His story begins with the civic republican tradition that defined the public good as the purpose of politics, civic virtue as the foundation both of a good society and a worthy life, statecraft as leadership and institutional design to encourage civic virtue and promote the public good, and education as the development of good character along with the skills and knowledge needed for civic life. Ketcham emphasizes that the Founders of the American Republic were steeped in this tradition.

Civic republicanism never vanished, according to Ketcham’s account, but it suffered a series of blows in the nineteenth and twentieth centuries. The idea of a public good began to seem unscientific and naive as theories of human nature emerged that emphasized self-interest and irrationality. Education was increasingly defined as the imparting of information and scientific insights about the way things really worked, not moral development or reflection on the public good. Public institutions, too, shifted from deliberative forums to sites of negotiation among organized interests.

The American Political Science Association played a role in that story. Starting in the early 1900s, leading American political scientists decried education that took the form of “sermonizing and patriotic expostulation” (p. 105). The only alternative they recognized was a rigorous, detached, disenchanted study of politics as it was. In keeping with that goal, they advocated specialization and expertise. Political science meant training for professors and technocrats in basically the current system.

Good citizens, Ketcham argues, will not be “‘experts’ in the details of government; rather, they must have a disinterested perspective and must ask the proper public question, ‘What is good for the polity as a whole?’ and not [a] corrupt private one” (pp. 33–34). That stance is best cultivated, Ketcham argues, by a broad liberal education that is “profound,” “integrated,” and “radical.” But all those ideals seem naive to positivist social scientists, who doubt there is anything good for the polity (apart from the aggregation of private interests) and who favor education that is specialized empirical training for the status quo.

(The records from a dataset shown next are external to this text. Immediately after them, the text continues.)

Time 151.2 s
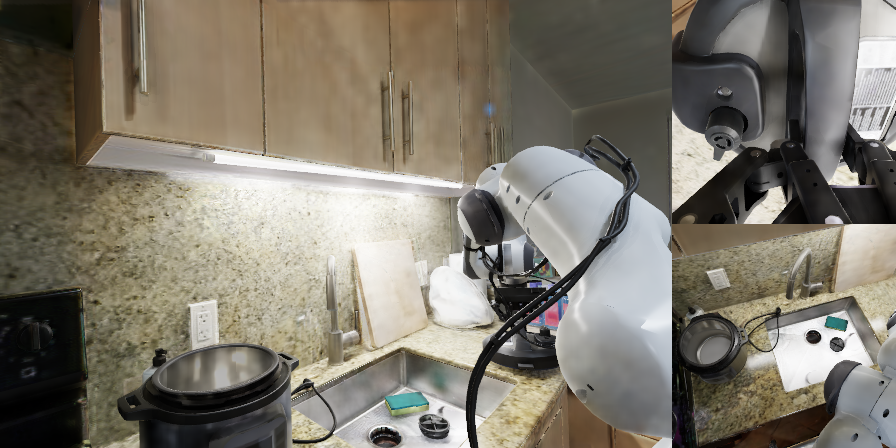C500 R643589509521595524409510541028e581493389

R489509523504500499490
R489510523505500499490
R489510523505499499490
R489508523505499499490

The broad outlines of this narrative are not unique to Ketcham, but he has a sharp eye for overlooked aphorisms, incidents, and characters. This book is a treasury of quotations from proponents of civic republicanism and positivism alike. It is also a pageant of character sketches—from Benjamin Franklin in dialogue with Mohawk King Hendricks about good government in 1754, to Fukuzawa Yukichi reflecting on how republican norms might merge with Confucian ideals in Meiji Japan, to Ketcham’s own colleagues at Syracuse University’s Maxwell School of Citizenship and Public Affairs, who are giving renewed attention to the ideal of “citizenship” that is in their institution’s name.

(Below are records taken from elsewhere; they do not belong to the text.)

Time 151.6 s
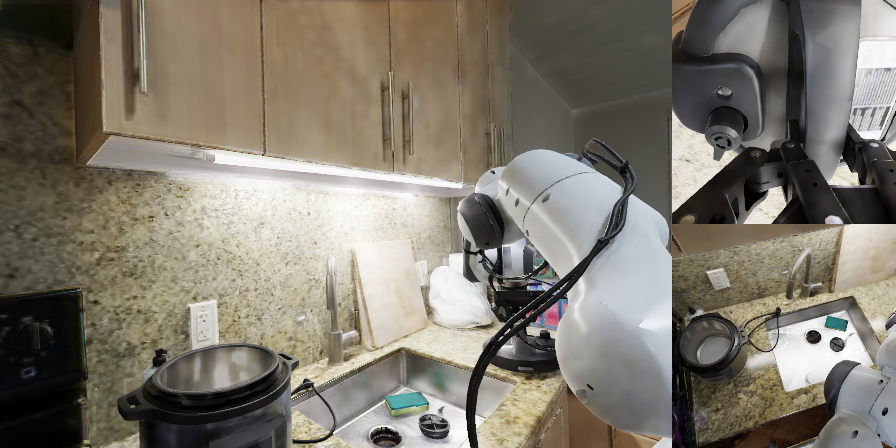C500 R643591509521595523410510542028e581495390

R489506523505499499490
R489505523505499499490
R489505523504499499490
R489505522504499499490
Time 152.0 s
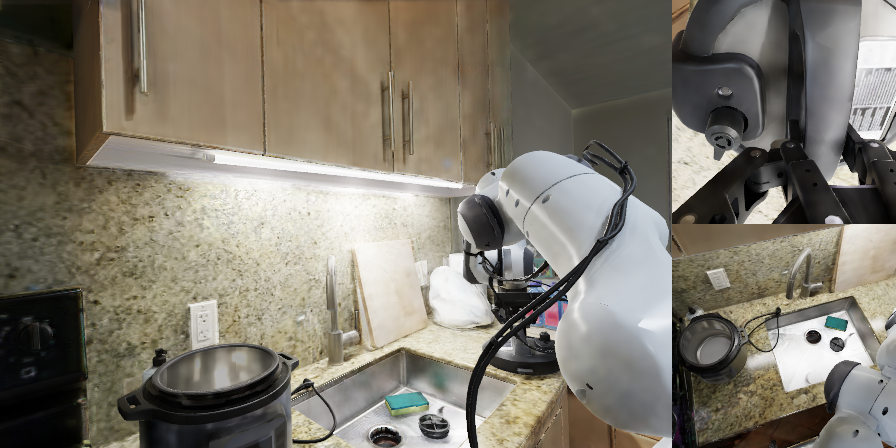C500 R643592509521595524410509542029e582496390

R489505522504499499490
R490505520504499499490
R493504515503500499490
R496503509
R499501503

I concur with the whole story, but I would add that an eighteenth-century account of the public good and civic virtue cannot directly apply today, not only because we must draw from more diverse sources but also because we have learned hard truths from history, the natural and social sciences, the terrible experiences of the past century—in a word, from modernity. The decline of civic education and civic culture reflects not only a loss of moral commitment but also a profound intellectual challenge that confronts public-spirited citizens today.